2. Cost-Effective Computing
- Description: Rent out idle computing resources for a shared economy.
- Benefits: Lowers operational costs, making high-performance computing accessible for small businesses.
3. Enhanced Security
- Description: Distributes data across multiple nodes to mitigate breach risks.
- Benefits: Improves data security and provides redundancy.
4. Lower Latency
- Description: Geographically distributed resources minimize latency for time-sensitive applications.
- Benefits: Enhances user experience with faster response times.
5. No-Code Development
- Description: A no-code interface for managing AI workflows.
- Benefits: Accessible for non-technical users, fostering collaboration.
Challenges with Centralized Computing
- High costs, downtime, security risks, and scalability issues.
Advantages of Decentralized Computing
- Resilience against failures, improved scalability, cost efficiency, and enhanced privacy.
Quantitative Analysis
Metric | Centralized | Decentralized |
---|
Monthly Cost (USD) | $21.00 | $5.00 |
Energy Consumption (kWh) | 600 | 1,200 |
Data Breach Cost (avg) | $4.35M | Reduced by ~60% |
Challenges we ran into
Challenges and Solutions in Building Our Decentralized Computing Project
Introduction
Building our decentralized computing platform involved several significant challenges, particularly with initial architecture and integration.
Initial Challenge: Using Torch RPC
We started with Torch RPC for managing our distribution network. However, we faced issues with:
- Scaling Limitations: It struggled to effectively scale across diverse resources.
- State Management Issues: Maintaining a consistent state across services proved difficult.
Solution
To overcome these hurdles, we decided to develop a custom ML engine, tailored to our needs, enhancing performance and reliability.

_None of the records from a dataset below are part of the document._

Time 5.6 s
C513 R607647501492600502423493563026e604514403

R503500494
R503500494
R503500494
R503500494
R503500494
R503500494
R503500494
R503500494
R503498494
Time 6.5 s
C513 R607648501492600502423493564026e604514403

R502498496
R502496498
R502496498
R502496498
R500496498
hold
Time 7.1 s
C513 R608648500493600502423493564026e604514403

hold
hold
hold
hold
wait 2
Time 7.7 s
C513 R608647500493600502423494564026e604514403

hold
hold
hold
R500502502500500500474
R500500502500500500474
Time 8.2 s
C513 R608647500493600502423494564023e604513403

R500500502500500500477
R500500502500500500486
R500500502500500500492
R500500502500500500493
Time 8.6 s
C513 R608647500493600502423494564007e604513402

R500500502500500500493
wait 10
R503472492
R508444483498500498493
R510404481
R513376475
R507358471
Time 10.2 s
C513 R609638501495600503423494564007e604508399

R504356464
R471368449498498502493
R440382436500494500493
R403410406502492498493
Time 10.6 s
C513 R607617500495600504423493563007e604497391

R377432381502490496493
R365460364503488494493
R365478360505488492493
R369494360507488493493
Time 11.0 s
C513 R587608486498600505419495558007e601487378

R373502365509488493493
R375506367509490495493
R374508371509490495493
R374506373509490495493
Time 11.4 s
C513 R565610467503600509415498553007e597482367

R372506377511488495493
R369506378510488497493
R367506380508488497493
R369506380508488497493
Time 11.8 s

Inter-Service Communication (SFU)
Alongside the ML engine, we created a Selective Forwarding Unit (SFU) for efficient communication among services. However, state synchronization became a challenge.
Overcoming State Synchronization
- Centralized State Management: We implemented a single source of truth to maintain consistent state across services.
- Regular State Updates: Mechanisms were established for frequent state updates to ensure all nodes operated with the latest information.
Client-Facing Interfaces and Web Integration
Integrating WebAssembly (WASM) code for client interfaces posed challenges due to hardware-level access requirements.
Bugs and Solutions
- Integration Issues: We faced numerous bugs during WASM integration.
- Performance Constraints: Ensuring efficient WASM execution without degrading user experience was crucial.
Solutions for WASM Integration
- Thorough Testing: Extensive testing helped identify and resolve bugs before deployment.
- Fallback Mechanisms: We implemented fallback to JavaScript to maintain user experience when WASM faced issues.